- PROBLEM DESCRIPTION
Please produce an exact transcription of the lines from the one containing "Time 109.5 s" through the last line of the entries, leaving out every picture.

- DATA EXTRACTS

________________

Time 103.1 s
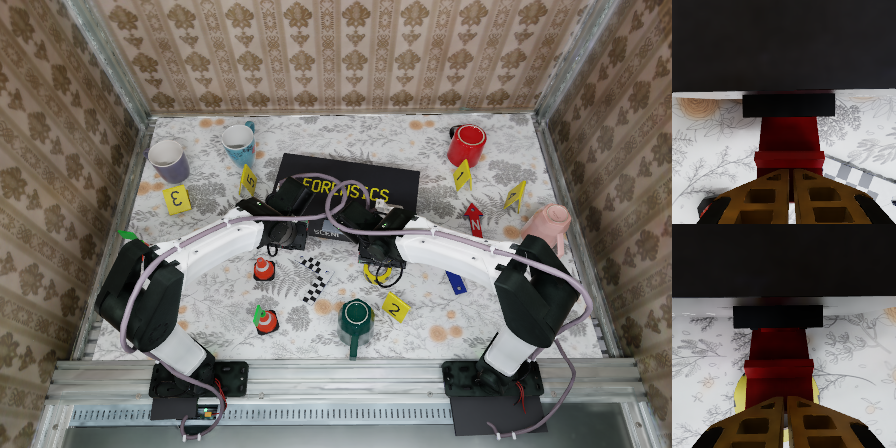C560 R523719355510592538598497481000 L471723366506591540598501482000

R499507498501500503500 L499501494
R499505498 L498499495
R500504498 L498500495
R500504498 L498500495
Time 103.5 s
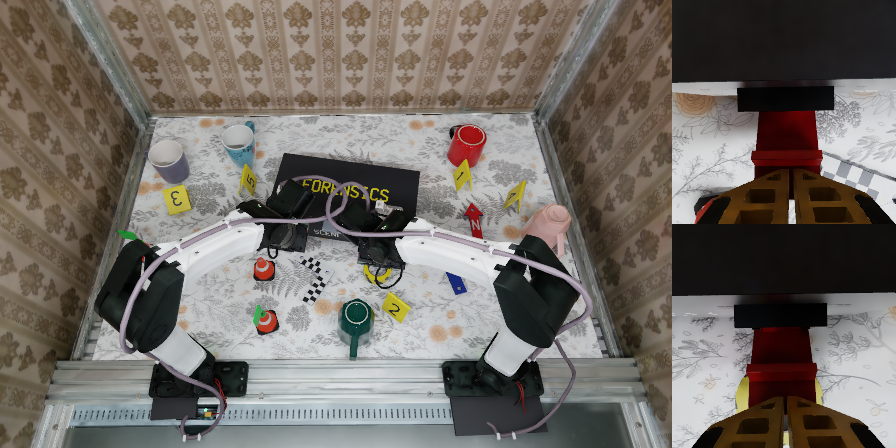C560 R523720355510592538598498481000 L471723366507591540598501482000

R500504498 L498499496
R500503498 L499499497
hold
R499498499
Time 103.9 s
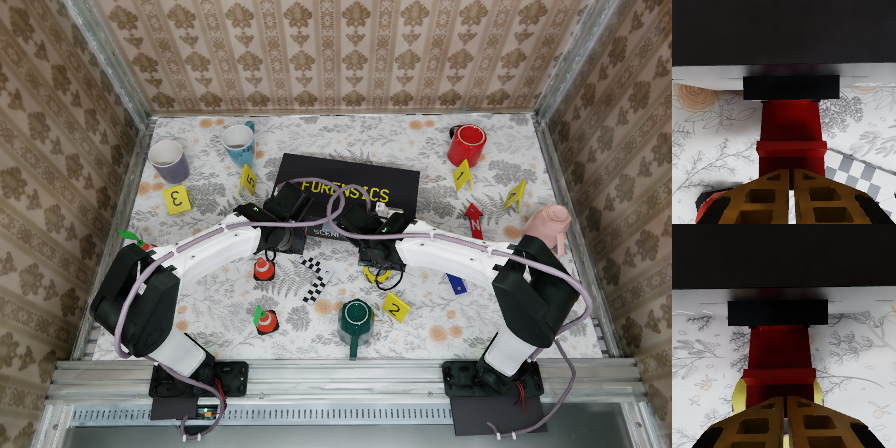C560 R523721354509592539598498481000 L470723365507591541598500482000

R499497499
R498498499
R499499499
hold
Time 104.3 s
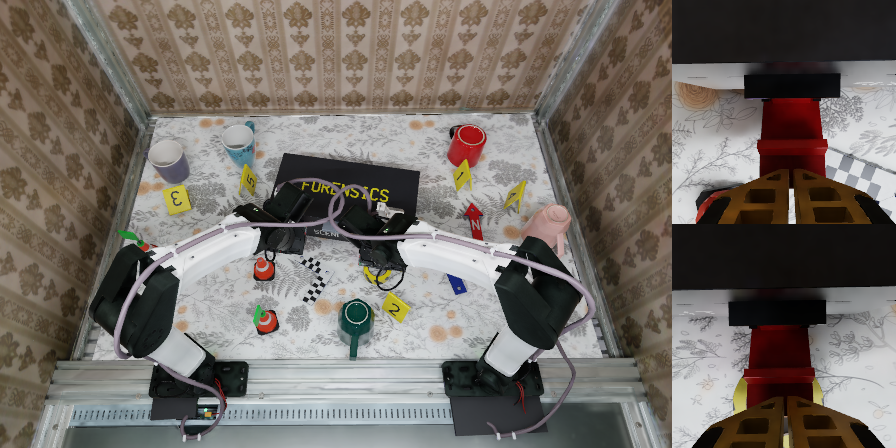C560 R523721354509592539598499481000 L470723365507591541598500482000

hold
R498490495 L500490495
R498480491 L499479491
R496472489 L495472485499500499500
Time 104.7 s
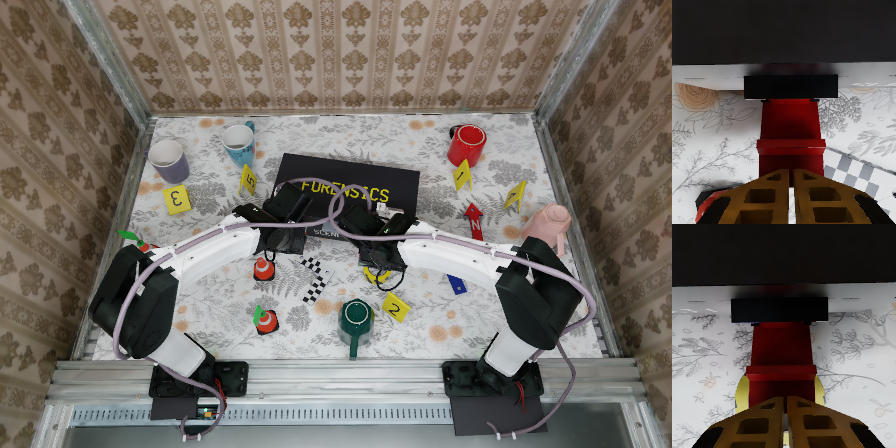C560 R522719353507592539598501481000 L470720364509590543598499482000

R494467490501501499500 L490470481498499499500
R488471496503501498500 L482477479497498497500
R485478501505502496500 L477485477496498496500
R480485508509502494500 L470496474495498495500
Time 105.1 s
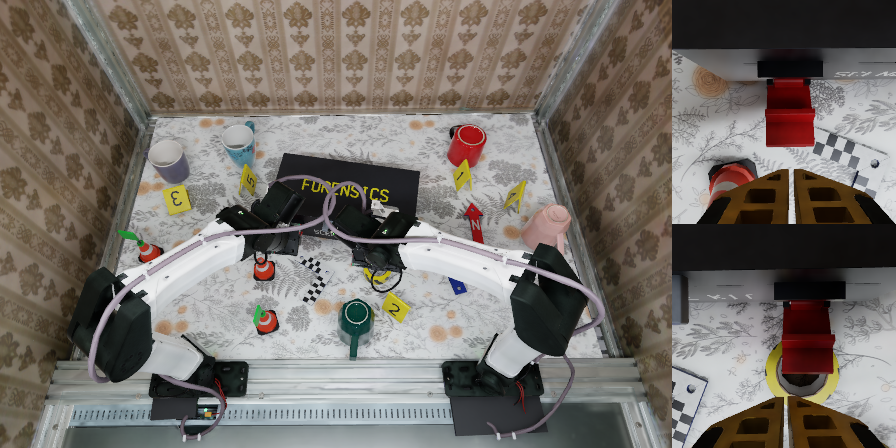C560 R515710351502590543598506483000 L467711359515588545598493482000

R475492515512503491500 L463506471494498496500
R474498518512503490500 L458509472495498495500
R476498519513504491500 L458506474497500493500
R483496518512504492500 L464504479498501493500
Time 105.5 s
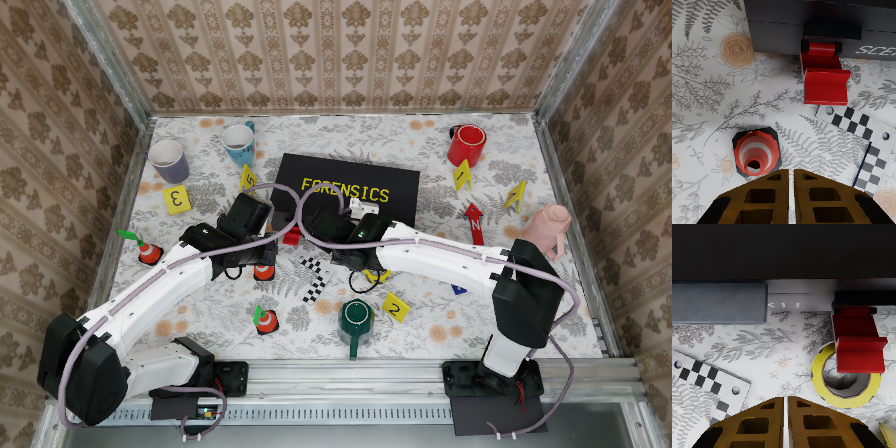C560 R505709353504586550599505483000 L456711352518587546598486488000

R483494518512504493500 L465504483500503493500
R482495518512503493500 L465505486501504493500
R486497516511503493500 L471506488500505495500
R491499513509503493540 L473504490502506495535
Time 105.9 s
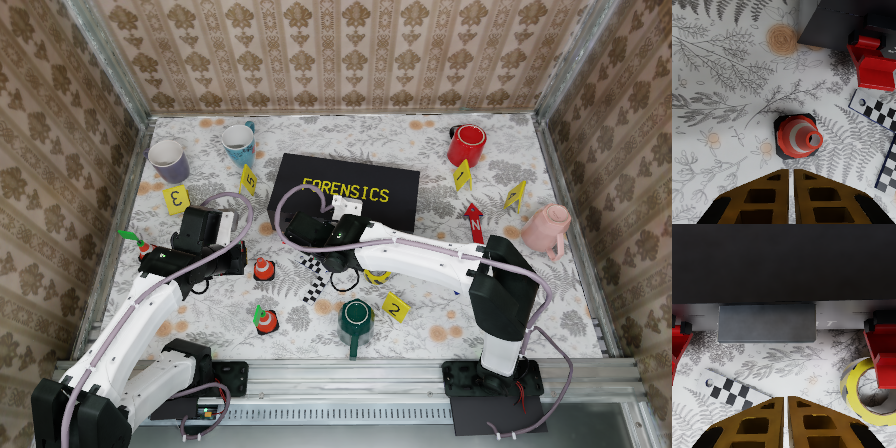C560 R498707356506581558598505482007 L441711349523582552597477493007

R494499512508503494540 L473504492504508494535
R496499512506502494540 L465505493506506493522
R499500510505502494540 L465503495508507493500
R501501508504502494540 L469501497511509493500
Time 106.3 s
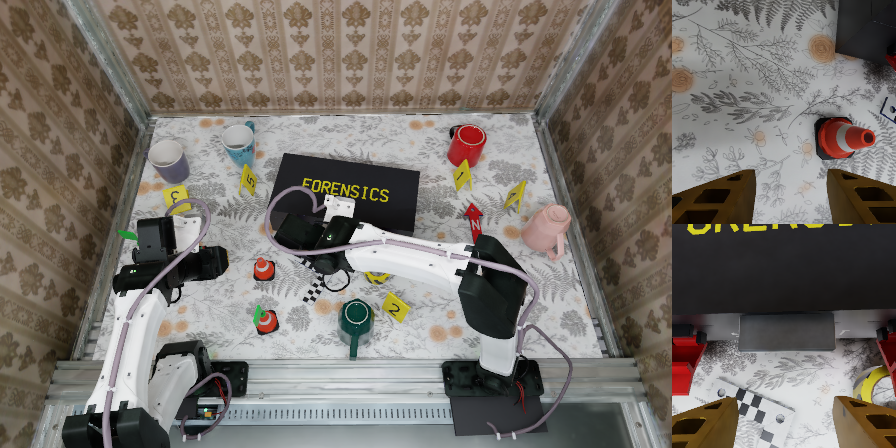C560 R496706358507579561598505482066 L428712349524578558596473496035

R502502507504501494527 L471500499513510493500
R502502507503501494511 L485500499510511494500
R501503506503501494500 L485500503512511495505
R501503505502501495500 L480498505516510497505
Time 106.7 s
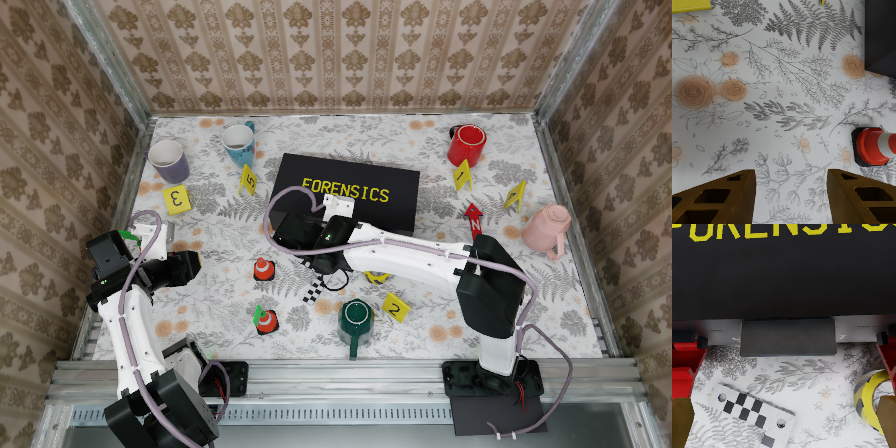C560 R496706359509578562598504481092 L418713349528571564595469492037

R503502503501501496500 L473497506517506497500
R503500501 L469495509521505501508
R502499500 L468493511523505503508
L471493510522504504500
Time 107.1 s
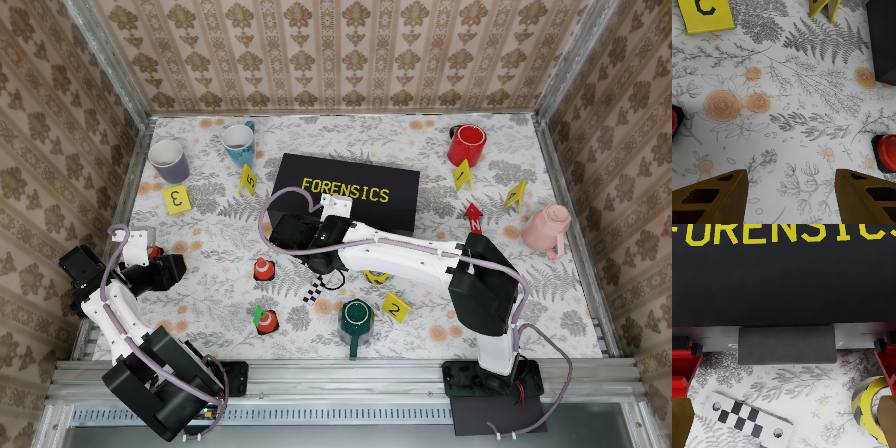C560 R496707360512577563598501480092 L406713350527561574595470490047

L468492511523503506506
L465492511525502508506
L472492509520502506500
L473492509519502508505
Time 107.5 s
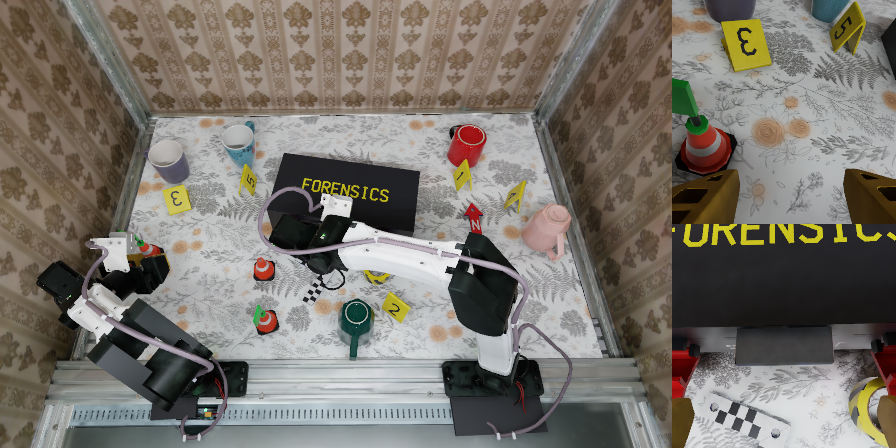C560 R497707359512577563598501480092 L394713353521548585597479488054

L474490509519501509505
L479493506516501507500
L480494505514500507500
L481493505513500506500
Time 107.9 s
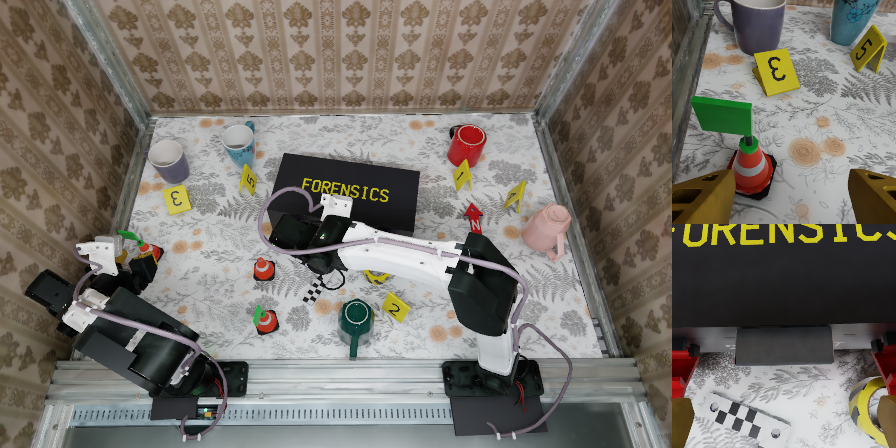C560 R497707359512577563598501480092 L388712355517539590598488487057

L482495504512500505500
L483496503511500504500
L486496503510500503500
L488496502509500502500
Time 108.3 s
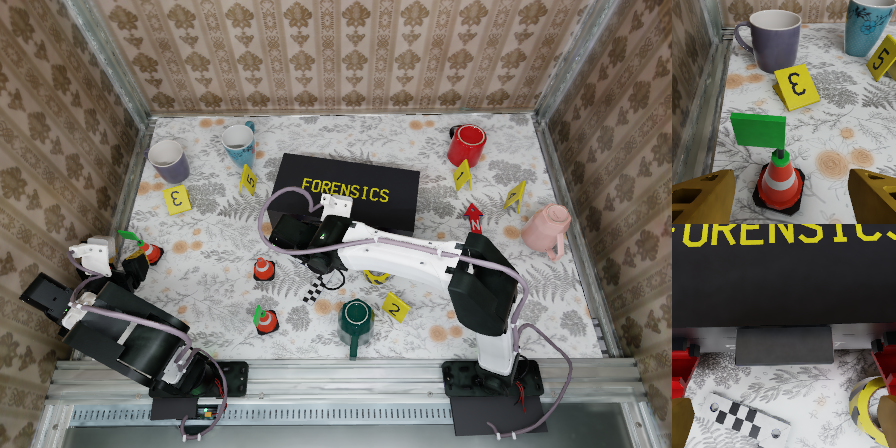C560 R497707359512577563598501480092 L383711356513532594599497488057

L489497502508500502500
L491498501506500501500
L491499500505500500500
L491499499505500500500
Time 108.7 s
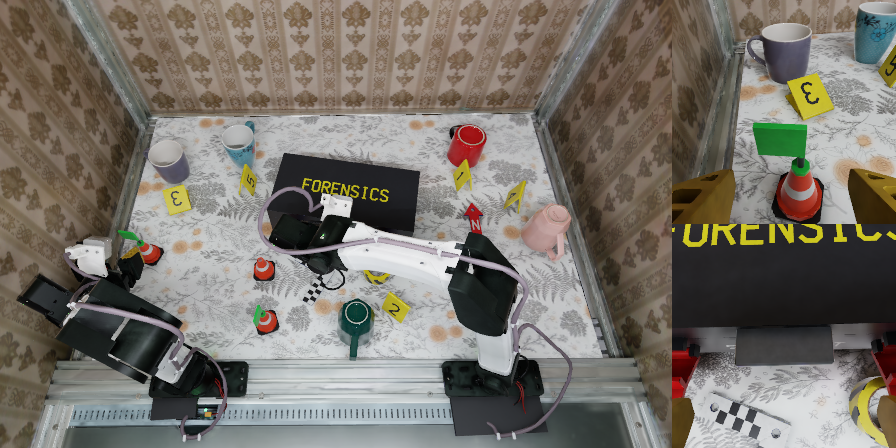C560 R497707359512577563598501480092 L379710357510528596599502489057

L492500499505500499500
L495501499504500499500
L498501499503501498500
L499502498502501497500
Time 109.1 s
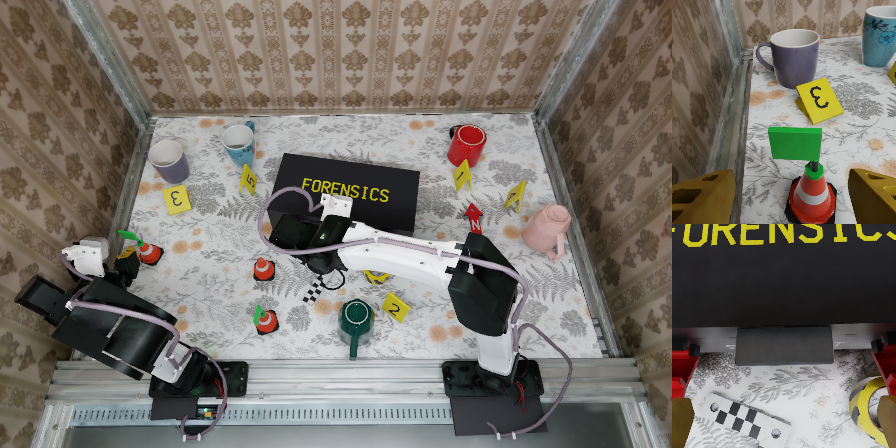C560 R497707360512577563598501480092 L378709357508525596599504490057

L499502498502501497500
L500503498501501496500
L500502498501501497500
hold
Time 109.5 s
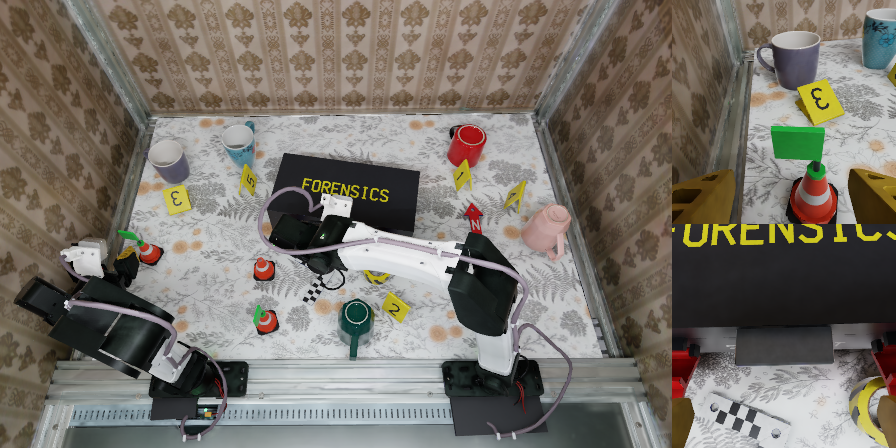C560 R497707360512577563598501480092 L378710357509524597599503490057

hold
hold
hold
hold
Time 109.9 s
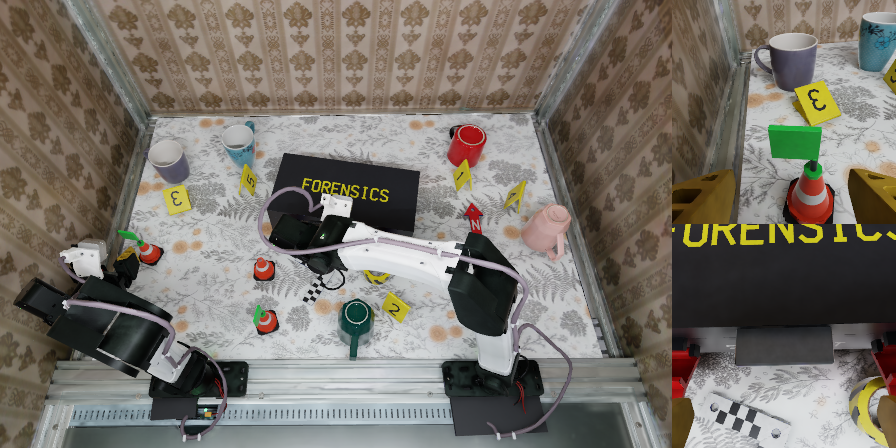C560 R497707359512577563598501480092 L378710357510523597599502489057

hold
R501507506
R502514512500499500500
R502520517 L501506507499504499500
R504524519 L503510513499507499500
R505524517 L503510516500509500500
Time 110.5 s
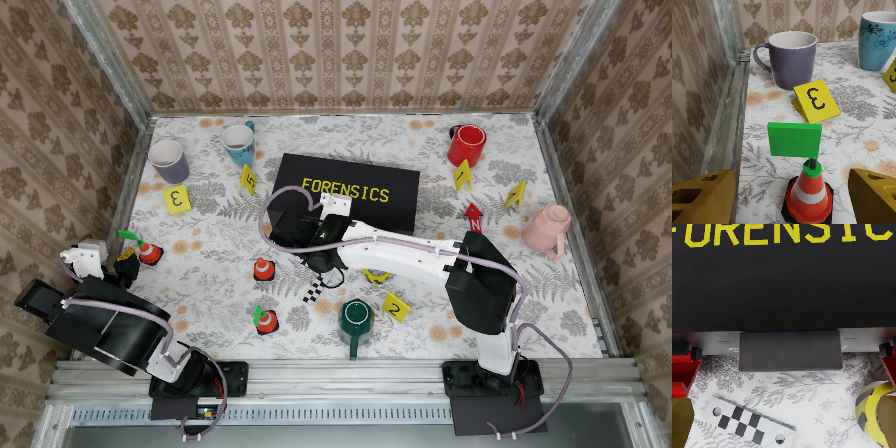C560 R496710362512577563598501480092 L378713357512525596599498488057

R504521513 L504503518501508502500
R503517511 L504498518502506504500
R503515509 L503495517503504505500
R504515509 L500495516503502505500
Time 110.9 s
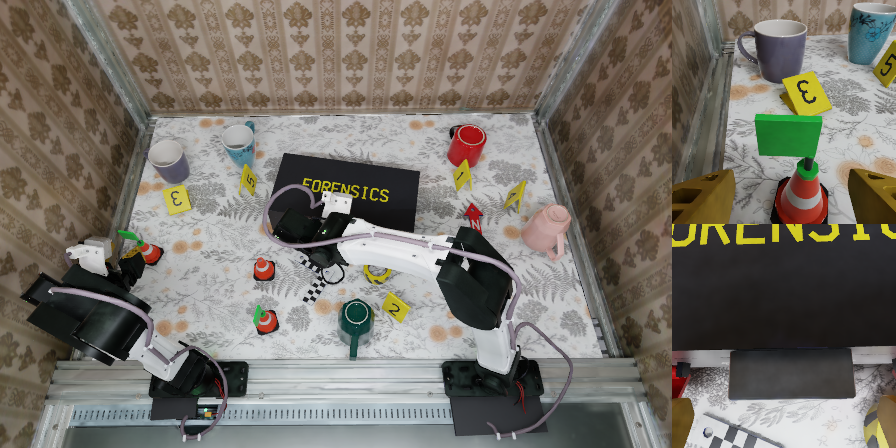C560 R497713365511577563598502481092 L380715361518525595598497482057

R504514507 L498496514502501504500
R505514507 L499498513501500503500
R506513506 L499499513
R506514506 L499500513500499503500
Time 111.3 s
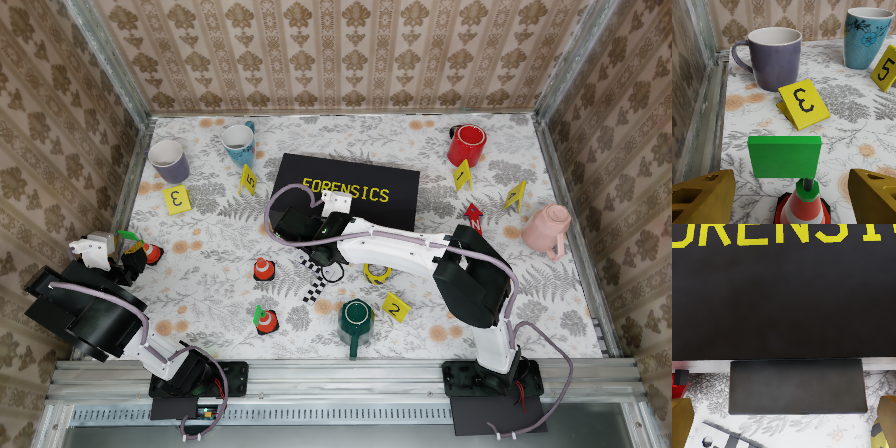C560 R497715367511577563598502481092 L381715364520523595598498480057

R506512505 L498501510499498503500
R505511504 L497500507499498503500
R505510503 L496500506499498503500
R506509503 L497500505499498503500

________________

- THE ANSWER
Time 109.5 s
C560 R497707360512577563598501480092 L378710357509524597599503490057

hold
hold
hold
hold
Time 109.9 s
C560 R497707359512577563598501480092 L378710357510523597599502489057

hold
R501507506
R502514512500499500500
R502520517 L501506507499504499500
R504524519 L503510513499507499500
R505524517 L503510516500509500500
Time 110.5 s
C560 R496710362512577563598501480092 L378713357512525596599498488057

R504521513 L504503518501508502500
R503517511 L504498518502506504500
R503515509 L503495517503504505500
R504515509 L500495516503502505500
Time 110.9 s
C560 R497713365511577563598502481092 L380715361518525595598497482057

R504514507 L498496514502501504500
R505514507 L499498513501500503500
R506513506 L499499513
R506514506 L499500513500499503500
Time 111.3 s
C560 R497715367511577563598502481092 L381715364520523595598498480057

R506512505 L498501510499498503500
R505511504 L497500507499498503500
R505510503 L496500506499498503500
R506509503 L497500505499498503500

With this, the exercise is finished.